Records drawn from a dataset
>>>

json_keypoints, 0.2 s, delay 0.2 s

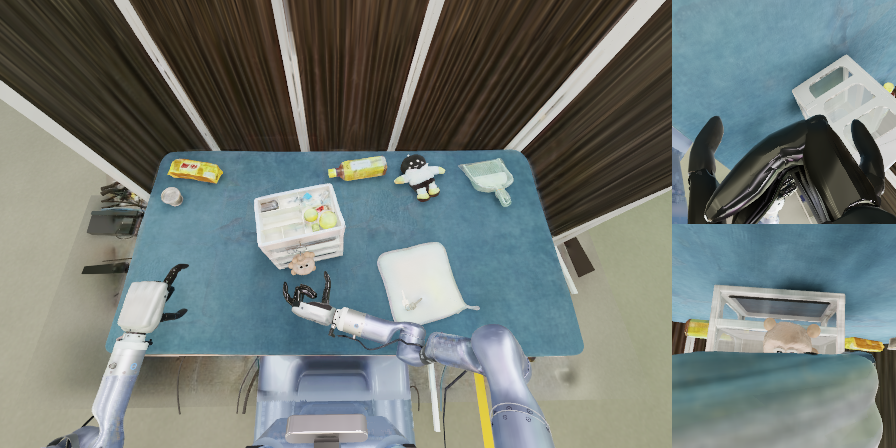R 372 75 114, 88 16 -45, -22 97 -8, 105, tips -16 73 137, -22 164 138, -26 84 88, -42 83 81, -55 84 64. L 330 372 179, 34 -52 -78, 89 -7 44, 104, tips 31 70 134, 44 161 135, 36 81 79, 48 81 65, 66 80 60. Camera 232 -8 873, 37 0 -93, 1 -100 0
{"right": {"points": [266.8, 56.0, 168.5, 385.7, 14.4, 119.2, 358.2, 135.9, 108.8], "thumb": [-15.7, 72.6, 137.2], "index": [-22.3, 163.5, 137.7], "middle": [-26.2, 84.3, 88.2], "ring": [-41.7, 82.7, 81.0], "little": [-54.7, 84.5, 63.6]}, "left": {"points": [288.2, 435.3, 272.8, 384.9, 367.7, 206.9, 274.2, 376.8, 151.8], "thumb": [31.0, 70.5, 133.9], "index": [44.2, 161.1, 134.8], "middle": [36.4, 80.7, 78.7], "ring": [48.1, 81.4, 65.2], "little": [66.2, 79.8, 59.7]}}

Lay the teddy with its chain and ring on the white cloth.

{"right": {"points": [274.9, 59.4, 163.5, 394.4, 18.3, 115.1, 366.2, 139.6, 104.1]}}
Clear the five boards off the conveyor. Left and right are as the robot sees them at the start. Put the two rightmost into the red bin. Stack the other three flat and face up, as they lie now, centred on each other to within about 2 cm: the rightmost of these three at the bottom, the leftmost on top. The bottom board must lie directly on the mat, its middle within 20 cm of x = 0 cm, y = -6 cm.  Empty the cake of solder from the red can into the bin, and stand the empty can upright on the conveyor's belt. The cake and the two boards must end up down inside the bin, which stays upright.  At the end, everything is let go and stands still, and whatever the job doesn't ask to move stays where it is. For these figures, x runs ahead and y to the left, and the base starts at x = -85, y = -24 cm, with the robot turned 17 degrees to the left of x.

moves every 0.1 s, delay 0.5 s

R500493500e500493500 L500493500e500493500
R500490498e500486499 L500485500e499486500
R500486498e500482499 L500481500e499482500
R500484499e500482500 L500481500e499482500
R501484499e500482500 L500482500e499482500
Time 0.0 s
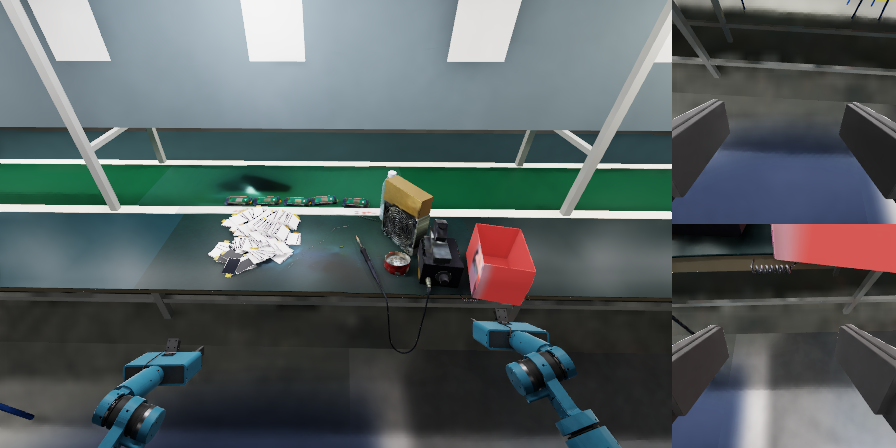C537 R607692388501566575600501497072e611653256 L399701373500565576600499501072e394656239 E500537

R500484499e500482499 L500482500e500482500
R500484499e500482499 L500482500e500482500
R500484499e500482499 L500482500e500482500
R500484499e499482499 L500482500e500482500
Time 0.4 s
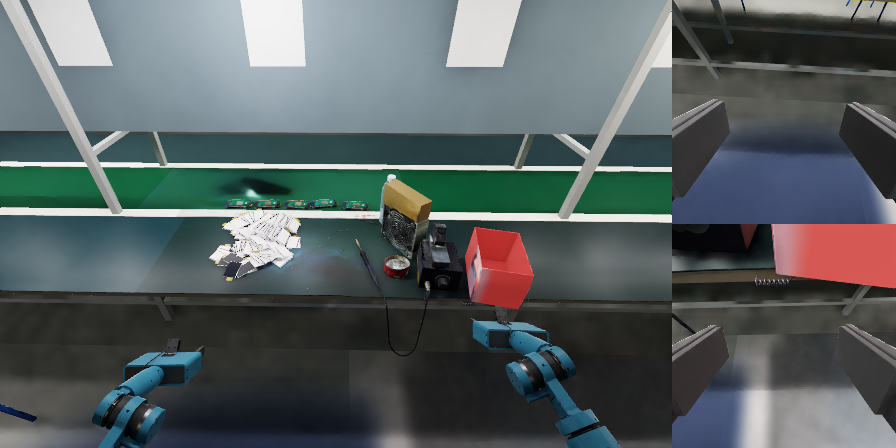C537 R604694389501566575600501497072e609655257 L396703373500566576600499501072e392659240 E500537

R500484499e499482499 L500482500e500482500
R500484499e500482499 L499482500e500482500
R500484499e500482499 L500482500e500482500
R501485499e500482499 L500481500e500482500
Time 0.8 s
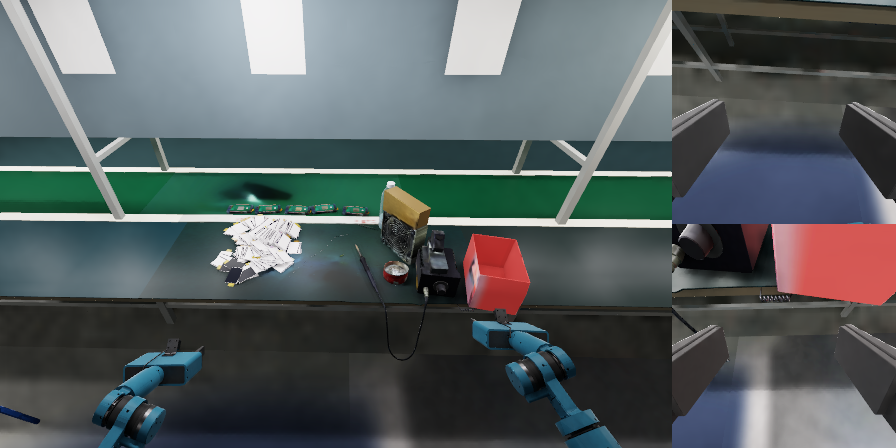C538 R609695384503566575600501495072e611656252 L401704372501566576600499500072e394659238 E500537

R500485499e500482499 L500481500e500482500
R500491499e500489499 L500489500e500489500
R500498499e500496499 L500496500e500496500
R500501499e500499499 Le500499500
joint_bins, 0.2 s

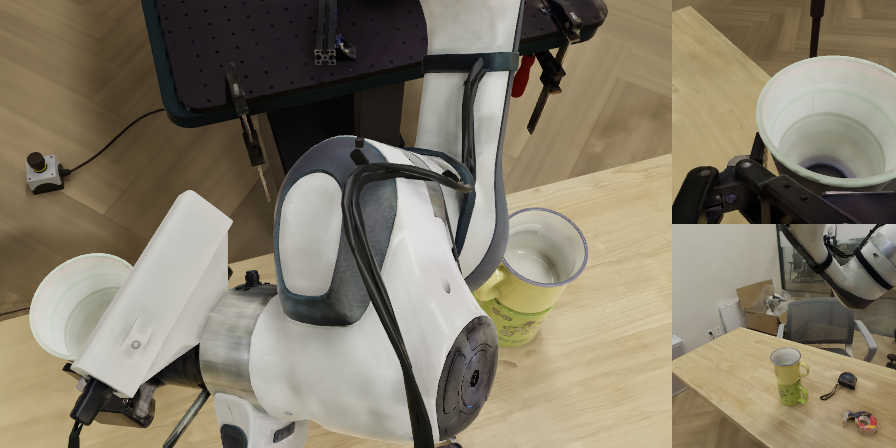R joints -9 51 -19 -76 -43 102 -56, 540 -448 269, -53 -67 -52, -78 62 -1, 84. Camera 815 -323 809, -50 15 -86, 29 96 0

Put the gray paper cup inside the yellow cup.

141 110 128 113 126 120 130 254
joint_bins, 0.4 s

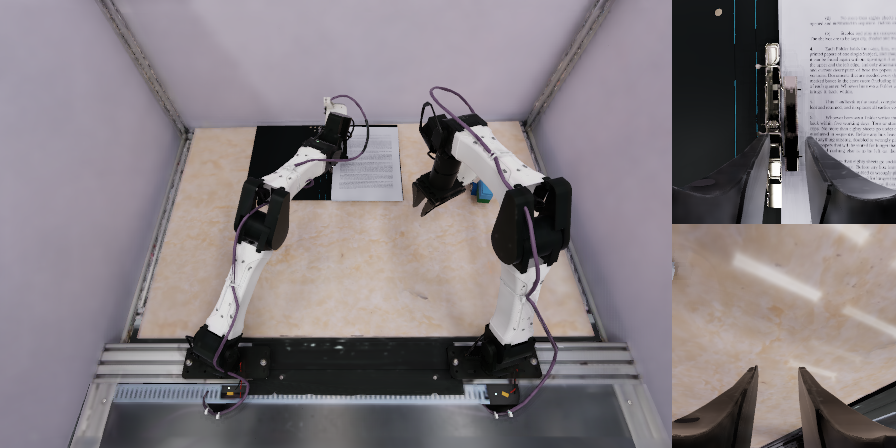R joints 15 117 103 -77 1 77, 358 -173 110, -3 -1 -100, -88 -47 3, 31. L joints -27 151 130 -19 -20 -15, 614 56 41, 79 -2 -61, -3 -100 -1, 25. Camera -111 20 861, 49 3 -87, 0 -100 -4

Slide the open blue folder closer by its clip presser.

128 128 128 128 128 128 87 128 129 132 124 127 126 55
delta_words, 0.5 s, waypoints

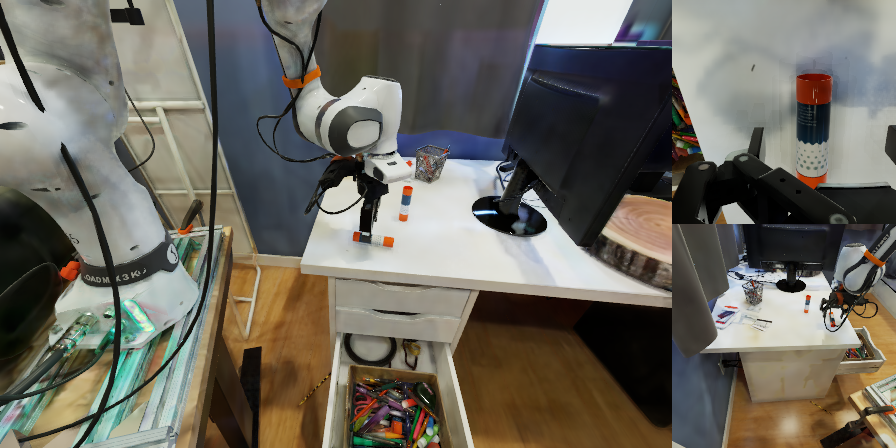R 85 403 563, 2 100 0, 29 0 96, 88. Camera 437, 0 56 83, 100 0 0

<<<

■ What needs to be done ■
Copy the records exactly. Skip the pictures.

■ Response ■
json_keypoints, 0.2 s, delay 0.2 s

R 372 75 114, 88 16 -45, -22 97 -8, 105, tips -16 73 137, -22 164 138, -26 84 88, -42 83 81, -55 84 64. L 330 372 179, 34 -52 -78, 89 -7 44, 104, tips 31 70 134, 44 161 135, 36 81 79, 48 81 65, 66 80 60. Camera 232 -8 873, 37 0 -93, 1 -100 0
{"right": {"points": [266.8, 56.0, 168.5, 385.7, 14.4, 119.2, 358.2, 135.9, 108.8], "thumb": [-15.7, 72.6, 137.2], "index": [-22.3, 163.5, 137.7], "middle": [-26.2, 84.3, 88.2], "ring": [-41.7, 82.7, 81.0], "little": [-54.7, 84.5, 63.6]}, "left": {"points": [288.2, 435.3, 272.8, 384.9, 367.7, 206.9, 274.2, 376.8, 151.8], "thumb": [31.0, 70.5, 133.9], "index": [44.2, 161.1, 134.8], "middle": [36.4, 80.7, 78.7], "ring": [48.1, 81.4, 65.2], "little": [66.2, 79.8, 59.7]}}

Lay the teddy with its chain and ring on the white cloth.

{"right": {"points": [274.9, 59.4, 163.5, 394.4, 18.3, 115.1, 366.2, 139.6, 104.1]}}
Clear the five boards off the conveyor. Left and right are as the robot sees them at the start. Put the two rightmost into the red bin. Stack the other three flat and face up, as they lie now, centred on each other to within about 2 cm: the rightmost of these three at the bottom, the leftmost on top. The bottom board must lie directly on the mat, its middle within 20 cm of x = 0 cm, y = -6 cm.  Empty the cake of solder from the red can into the bin, and stand the empty can upright on the conveyor's belt. The cake and the two boards must end up down inside the bin, which stays upright.  At the end, everything is let go and stands still, and whatever the job doesn't ask to move stays where it is. For these figures, x runs ahead and y to the left, and the base starts at x = -85, y = -24 cm, with the robot turned 17 degrees to the left of x.

moves every 0.1 s, delay 0.5 s

R500493500e500493500 L500493500e500493500
R500490498e500486499 L500485500e499486500
R500486498e500482499 L500481500e499482500
R500484499e500482500 L500481500e499482500
R501484499e500482500 L500482500e499482500
Time 0.0 s
C537 R607692388501566575600501497072e611653256 L399701373500565576600499501072e394656239 E500537

R500484499e500482499 L500482500e500482500
R500484499e500482499 L500482500e500482500
R500484499e500482499 L500482500e500482500
R500484499e499482499 L500482500e500482500
Time 0.4 s
C537 R604694389501566575600501497072e609655257 L396703373500566576600499501072e392659240 E500537

R500484499e499482499 L500482500e500482500
R500484499e500482499 L499482500e500482500
R500484499e500482499 L500482500e500482500
R501485499e500482499 L500481500e500482500
Time 0.8 s
C538 R609695384503566575600501495072e611656252 L401704372501566576600499500072e394659238 E500537

R500485499e500482499 L500481500e500482500
R500491499e500489499 L500489500e500489500
R500498499e500496499 L500496500e500496500
R500501499e500499499 Le500499500
joint_bins, 0.2 s

R joints -9 51 -19 -76 -43 102 -56, 540 -448 269, -53 -67 -52, -78 62 -1, 84. Camera 815 -323 809, -50 15 -86, 29 96 0

Put the gray paper cup inside the yellow cup.

141 110 128 113 126 120 130 254
joint_bins, 0.4 s

R joints 15 117 103 -77 1 77, 358 -173 110, -3 -1 -100, -88 -47 3, 31. L joints -27 151 130 -19 -20 -15, 614 56 41, 79 -2 -61, -3 -100 -1, 25. Camera -111 20 861, 49 3 -87, 0 -100 -4

Slide the open blue folder closer by its clip presser.

128 128 128 128 128 128 87 128 129 132 124 127 126 55
delta_words, 0.5 s, waypoints

R 85 403 563, 2 100 0, 29 0 96, 88. Camera 437, 0 56 83, 100 0 0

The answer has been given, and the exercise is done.